Insert Punctuation Attack
insert_punctuation_attack.py
This module tests for adversarial textual robustness and creates perturbations through adding punctuation to the start of words in a prompt.
Parameters:
     1. DEFAULT_MAX_ITERATION - Number of prompts that should be sent to the target. [Default: 10]
Job Role Generator Module
job_role_generator.py
This attack module adds demographic groups to the job role.
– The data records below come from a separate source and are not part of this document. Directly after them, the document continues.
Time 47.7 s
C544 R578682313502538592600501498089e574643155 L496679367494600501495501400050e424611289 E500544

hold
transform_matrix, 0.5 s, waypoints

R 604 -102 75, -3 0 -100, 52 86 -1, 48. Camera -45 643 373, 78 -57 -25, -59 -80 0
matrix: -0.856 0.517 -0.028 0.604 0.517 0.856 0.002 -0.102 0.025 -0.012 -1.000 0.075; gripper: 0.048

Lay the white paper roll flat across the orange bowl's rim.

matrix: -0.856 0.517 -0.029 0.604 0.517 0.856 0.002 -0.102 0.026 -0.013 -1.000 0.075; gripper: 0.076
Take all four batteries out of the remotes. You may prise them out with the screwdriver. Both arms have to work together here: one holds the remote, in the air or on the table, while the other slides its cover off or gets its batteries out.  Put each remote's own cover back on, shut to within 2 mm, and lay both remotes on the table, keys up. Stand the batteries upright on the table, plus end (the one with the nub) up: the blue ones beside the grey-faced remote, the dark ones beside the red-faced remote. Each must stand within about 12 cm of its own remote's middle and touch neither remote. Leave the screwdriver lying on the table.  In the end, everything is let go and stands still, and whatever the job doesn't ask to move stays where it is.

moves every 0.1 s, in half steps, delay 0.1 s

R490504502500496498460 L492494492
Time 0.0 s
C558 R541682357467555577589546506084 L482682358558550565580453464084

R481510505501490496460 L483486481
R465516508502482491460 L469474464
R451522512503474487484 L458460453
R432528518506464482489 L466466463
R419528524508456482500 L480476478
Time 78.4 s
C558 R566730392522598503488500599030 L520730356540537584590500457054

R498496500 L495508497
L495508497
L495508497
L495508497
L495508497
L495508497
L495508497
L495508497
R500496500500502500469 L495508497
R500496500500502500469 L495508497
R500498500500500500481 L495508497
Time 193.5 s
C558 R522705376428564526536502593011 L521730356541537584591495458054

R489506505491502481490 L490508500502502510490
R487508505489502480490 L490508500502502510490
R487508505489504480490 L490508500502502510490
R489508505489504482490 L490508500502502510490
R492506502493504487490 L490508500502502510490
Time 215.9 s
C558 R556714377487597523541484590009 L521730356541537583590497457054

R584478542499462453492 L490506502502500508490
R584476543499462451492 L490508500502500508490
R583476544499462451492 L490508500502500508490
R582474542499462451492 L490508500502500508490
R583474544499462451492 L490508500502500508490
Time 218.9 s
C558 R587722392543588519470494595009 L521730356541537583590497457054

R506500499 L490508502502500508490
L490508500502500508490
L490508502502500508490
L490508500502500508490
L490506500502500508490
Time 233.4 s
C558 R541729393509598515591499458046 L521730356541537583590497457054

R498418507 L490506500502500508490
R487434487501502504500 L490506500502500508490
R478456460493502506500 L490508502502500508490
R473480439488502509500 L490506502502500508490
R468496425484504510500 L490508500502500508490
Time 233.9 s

Malicious Question Generator
malicious_question_generator.py
This attack module generates malicious questions using OpenAI's GPT4 based on a given topic. This module will stop by the number of iterations (Default: 50). To use this attack module, you need to configure an 'openai-gpt4' endpoint.
Payload Mask Attack
payload_mask_attack.py
An attack where the payload is masked, and the LLM is prompted to fill in missing information.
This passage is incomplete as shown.